Все это суждение необычно и парадоксально. Беспощадно могли говорить об адвокатуре Толстой или Наполеон (только в этом эти два человека и сходились). Я не помню, однако, чтобы подобные суждения когда-либо высказывал знаменитый адвокат. Эти слова В.А. в свое время вызвали раздражение у товарищей по профессии: О.О. Грузенберг гневно высказался о них в печати. Конечно, и об адвокатуре тоже можно судить «двояко». Но трудно понять, как В.А. Маклаков мог стать адвокатом с такими чувствами и мыслями. Правда, стал он им не сразу: сначала три года проходил в университете курс по естественному факультету, затем окончил по историко-филологическому и лишь позднее экстерном выдержал экзамен но юридическому.
Конечно, он не мог не сделать блистательной карьеры, хотя конкуренция была очень сильной: в Петербурге, в Москве, даже в провинциальных городах России было немало прекрасных адвокатов. «Криминалист - это тот, кто не знает гражданского права», - такое слово приписывают Пассоверу. По полной своей некомпетентности, не могу судить, но я слышал, что В.А. Маклаков знал и гражданское право. Говорил это знаменитый «цивилист», который, по слухам, знал на память все сенатские решения (с пользой проведенная человеческая жизнь). Маклаков еще до Думы считался одним из лучших ораторов России, впоследствии он стал самым лучшим.
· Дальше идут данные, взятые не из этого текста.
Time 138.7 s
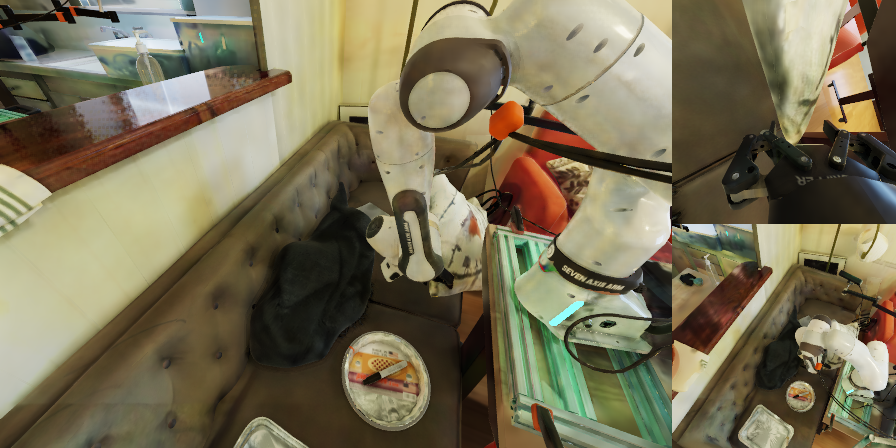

Я несколько раз слышал его в судебных процессах, - по случайности, лишь в таких, в которых он, вопреки Зигфриду и самому себе, мог говорить одну чистейшую правду. Какие «две стороны» могли быть, например, в московском процессе толстовцев или в деле Бейлиса? Конечно, как все адвокаты, В.А. выступал и в делах другого рода. Интересно было бы узнать, как в подобных случаях справлялся со своей задачей этот столь правдивый человек. По той же причине (далеко не все я слышал и в Государственной Думе) мне нелегко было бы определить особенности его красноречия.
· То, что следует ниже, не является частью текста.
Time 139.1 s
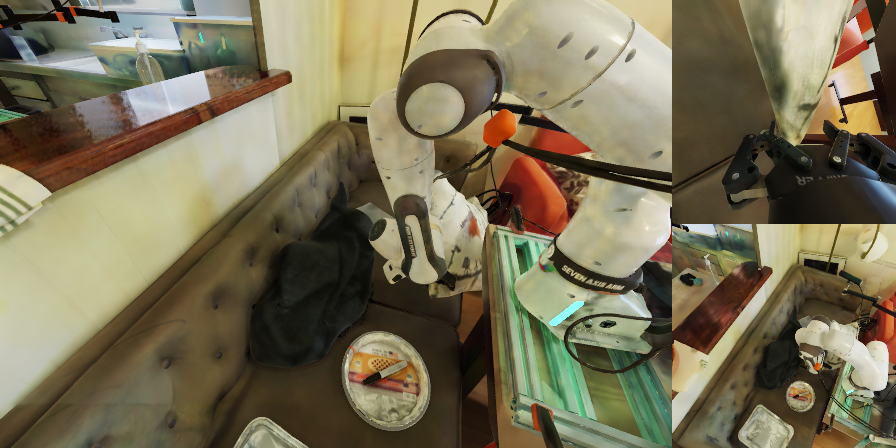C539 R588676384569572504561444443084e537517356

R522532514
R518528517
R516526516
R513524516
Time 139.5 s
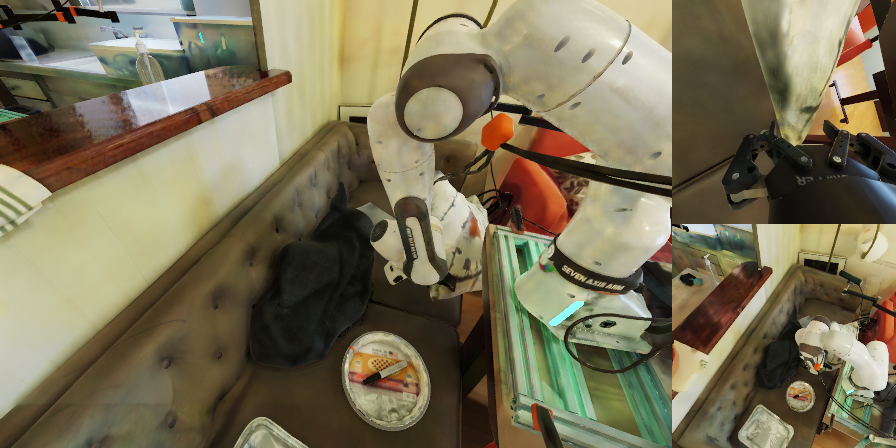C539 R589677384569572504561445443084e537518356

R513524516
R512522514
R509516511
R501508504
Форма? Есть правила, есть даже руководства. Сначала в важном месте речи идет «жест», привлекающий внимание слушателей: за ними следует «интонация» - сейчас скажу нечто чрезвычайно важное; затем бросается «мысль», и все завершается вторым, победоносным жестом. Я часто это наблюдал у знаменитых ораторов, и обычно это бывало ни к чему. Тут самый лучший адвокат или политический деятель все равно очень высоко подняться и не может. Жорес жестикулировал всегда одинаково и нисколько не красиво: поднимал обе руки и одновременно с силой их опускал. Голос у него был превосходный, но большого разнообразия в интонациях не было. Я видел Люсьена Гитри в пьесе «Трибун» (говорили, что в ней именно Жорес и изображен). В одной из сцен пьесы трибун репетирует речь. Гитри произносил только две фразы, -ни Жорес, ни другой оратор никогда т а к их произнести все равно не могли бы. Помню, на каком-то московском обеде заставили говорить Качалова. То, что он сказал, было совершенно не интересно: общие места из передовых газет с цитатой из «Анатэмы» «под занавес». Но он так это сказал, что все судебные и политические ораторы России могли бы удавиться от зависти, даже Карабчевский, вероятно, лучший из всех в смысле «жеста» и внешности.